Hopefully, the glitches have been fixed, as the backlogs have somehow are being addressed.
The Health Agency reports 21,411 new cases today and with more than 25,000 recoveries, the active cases are down to around 182,000.
More than 78,000 tests (the highest number of daily tests) were done last September 10 still showed 27% positive rate. Way above the acceptable positive rate.
ICU utilization rate is now close to 80% in the NCR and at 77% nationally.
There are 168 new deaths reported today. The case fatality ratio for outcomes is at 1.72%.
With the technical glitches addressed (that is my presumption), the NCR average trend is back to 26-27% with the 5,619 cases today. Other regions with quadruple digits are CALABARZON, Central Luzon and Ilocos Region. All other regions reported triple digits.
The provinces of Cavite and Laguna led with four digits on a provincial level.
Among LGUs, 12 of 17 LGUs in NCR were in the top twenty with Quezon City leading with quadruple numbers. 3 LGUs in Cavite were also in the top 20 list.
THE WEEK IN REVIEW
The Philippines finished the week with a day in the top 4 countries in the world with most COVID-19 cases. In a nation where the face shield is the symbol of managing this pandemic, the daily numbers do not reflect the actual cases we are seeing daily. And here is why.
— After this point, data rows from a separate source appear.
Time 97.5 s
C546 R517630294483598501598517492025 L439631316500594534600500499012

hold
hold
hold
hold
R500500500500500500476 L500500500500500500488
The World Health Organization pegs 5% as the acceptable positivity rate. Between 5-10%, is still manageable. But notice that we have never looked back to even <10% positivity rate since March 2021. Today, we have eclipsed all records and the 7-day average for positive stands at more than 25% or 1 in every 4 people tested, testing positive. Although we have had more tests done in this surge compared to the last one in March/April, it isn’t enough. Which means that most likely only those with symptoms or hospitalized end up being tested. With cases this high, the only way we can bring down the positive rate is to do good contact tracing. The total number to test to bring the positive rate to ~10%? At least 250,000 – 300,000 per day. An impossible feat considering that more than half of all testing facilities are in NCR plus.
CASES AND DEATHS
We have not peaked yet. As of September 11, 2021, the 7-day average is 20,722 new cases daily. With a national R still >1.0, there will be a continued rise in daily cases, but managing to slow down, based on the data being churned by the Health Agency. Remember, all these data do not come from thin air. They come from the Data Drop of the the COVID19 tracker of the Department of Health. We are still in an upward trajectory. And the densest regions and provinces are taking the brunt of the outbreak.
The new cases include breakthrough infections. While the Food and Drug Authority reports that only a small percentage are attributable to breakthrough infections, the data on the ground do not seem to point to that. That is because many of have been vaccinated, develop symptoms and get tested, are either asymptomatic or mild. Breakthrough infections, like other countries are under reported.
The deaths are lower, which may be a good sign because of having many of those living in the more dense areas of the country vaccinated. It may, however, also mean that because deaths are late reports, we are not seeing the actual picture for now. The course of illness of those that are severe and critical may take a longer course. When the cases begin to decline, the true picture of deaths will be revealed.
HOW ARE WE FARING WITH OTHER SELECT ASIAN COUNTRIES
Compared to other countries, the Philippines now ranks number 1 among other ASEAN nations and is second to India in the whole of Asia in terms of daily new cases. All other countries that are in the midst of the delta crisis are seeing a decline in cases. Singapore, a country with less than 6M people is seeing an increase in cases but is at the lower end because of their population size.
THE REPRODUCTION NUMBER
While the Philippines may have the highest daily cases, it is Singapore that leads among countries with the highest reproduction number. The R of the PH is lower this week at 1.10 compared to last week at 1.2. This does not mean that there is a decline in cases. It only means that we have plateaued at a certain average and have not peaked yet. The daily numbers are slowing down and not significantly increasing. The data, however, should be taken with the perspective of the high positive rate. This means that whatever numbers we are seeing, are most likely higher if more testing and tracing were done.
VACCINATION AND DELTA
The IATF reports that almost 50% of the eligible adults in the National Capital Region have been vaccinated (either with one or two doses). With the variability of vaccine efficacy on which vaccine was rolled out and when they were vaccinated (many frontliners receiving Sinovac over 6 months ago), the question on boosters is now up in the air. Many of the neighboring countries where the Delta variant is the predominant serotype, have started providing “boosters” to frontliners who are at highest risk of breakthrough infections due to the natural hazard of their work. While the total number of vaccinated (whether fully or partially) is at over 17% in the country (as of this report), the government should work quicker in order to allow access of more vaccines sans red tape so that they can rationalize reopening the economy. After all, the virus is not specific to Mega Manila alone. The whole country especially the workforce should be the priority. For those that can afford to purchase the vaccines, this should be allowed particularly with vaccines like Pfizer-BioNTech which already has full authorization in the country of origin (USA). This will solve the inequity issue in the country, where those who can afford to buy the vaccine can purchase it on their own.